在這個房間裡,許婉拉着她進來時,直接一句話“道歉”,連着多餘的一句問話都沒有。
她可以先問問自己這段時間過得好不好?
可以先去顧恆那裡查找真相,許婉去問顧恆,那晚自己身上發生的事。顧恆會說。
許婉就這麼輕信着蘇辰父女,她何必解釋,又爲什麼要認下這個媽媽?
“你這話是什麼意思?”許婉聽得心底發痛,她慢慢地問道。
許安知頓了頓,看許婉盯着自己,她回道,“你沒有資格管我,我於你什麼關係都沒有。”
“什麼關係都沒有?”許婉震驚許安知的話。這是要同她斷絕母女關係?
“安知,你不要我這媽媽了。你要同我斷絕關係!”許婉問道,她“呵呵”地笑起來,“好,好得很!”
“你還需要我這個女兒嗎?”許安知反問一句。
許婉一臉苦笑地看着許安知,怎麼會不要?這是她唯一的女兒了。
“我讓你和沫沫道歉而已,你就要同我斷絕母女關係。安知,你真的變了,變得不僅心狠手辣,還絕情!”
“連我都不要了。”許婉說着,眼眶突地發紅。
繪心死了,她就剩下這麼一個親人。
“是你先不要我的。”許安知看許婉眼眶裡的淚珠打滾下,心裡異常地難受,她說了一句,轉身走向門口。

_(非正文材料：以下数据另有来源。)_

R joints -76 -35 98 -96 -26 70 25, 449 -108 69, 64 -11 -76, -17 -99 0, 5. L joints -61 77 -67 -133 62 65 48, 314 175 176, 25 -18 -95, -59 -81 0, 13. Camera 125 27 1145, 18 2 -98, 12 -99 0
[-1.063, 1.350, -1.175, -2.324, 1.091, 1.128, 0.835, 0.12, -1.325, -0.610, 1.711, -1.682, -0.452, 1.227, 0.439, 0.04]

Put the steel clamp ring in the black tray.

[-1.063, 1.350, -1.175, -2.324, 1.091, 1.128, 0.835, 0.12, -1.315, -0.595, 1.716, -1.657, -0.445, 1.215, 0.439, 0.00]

來的時候,想過許婉會維護着蘇沫,沒想許婉查都未查,就信了蘇沫的話。她心寒,那些大逆不道的話就這麼說出了口。
許安知走出去後,許婉愣愣地站在原地,沒有追上去。
許婉的眼淚慢慢地流了出來,她好難受,心就切成一片一片,痛楚遠和當初被所愛的男人拋棄。
果真是父女倆個,長得相似連着說出來的話都一樣地傷人。
“慕婉,你不再是我的妻子,我與你再半點關係!”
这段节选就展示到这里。